The conclusions of the new report actually coincide with an earlier fact-finding mission from last September, as well as the International Committee of the Red Cross, which both claimed the blockade is illegal. It has subjected Gazans to collective punishment in “flagrant contravention of international human rights and humanitarian law,” they said.
“In pronouncing itself on the legality of the naval blockade, the Palmer Report does not recognise the naval blockade as an integral part of Israel’s closure policy towards Gaza which has a disproportionate impact on the human rights of civilians,” they said in a joint statement.
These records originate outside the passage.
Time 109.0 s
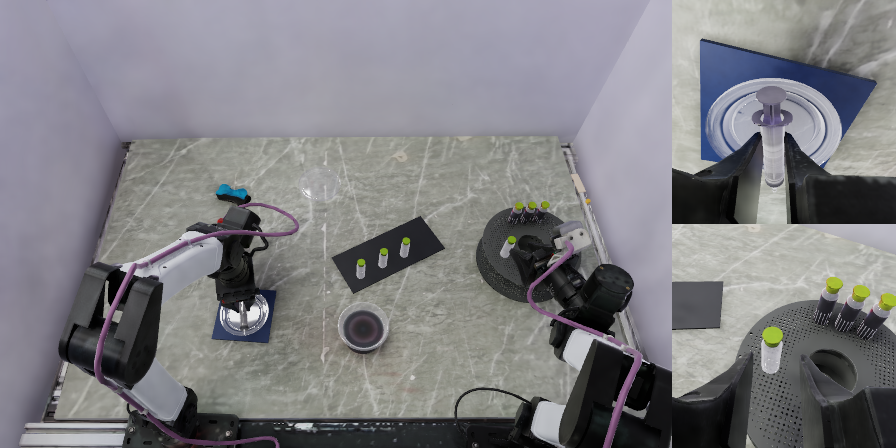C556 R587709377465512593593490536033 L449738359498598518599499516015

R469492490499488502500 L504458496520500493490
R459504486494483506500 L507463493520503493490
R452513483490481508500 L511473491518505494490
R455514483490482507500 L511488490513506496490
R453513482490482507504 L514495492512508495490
Richard Falk, UN special rapporteur on human rights in the occupied Palestinian territories and one of the five experts who issued Tuesday’s statement, said the Palmer report “was aimed at political reconciliation between Israel and Turkey” and that “it is unfortunate that in the report politics should trump the law.”
According to another of the UN special rapporteurs, about one third of Gaza’s arable land and 85 percent of its fishing waters are totally or partially inaccessible due to Israeli military measures, while at least two-thirds of Gazan households lack reliable access to food as a result of the blockade.
The high-tension bid for Palestinian statehood, set to be voted upon by the UN this month, would be likely to make such conclusions much more official, leaving Israel susceptible to sanctions or even prosecutions for international crimes, which is reportedly a major basis for Israeli objection to Palestinian statehood.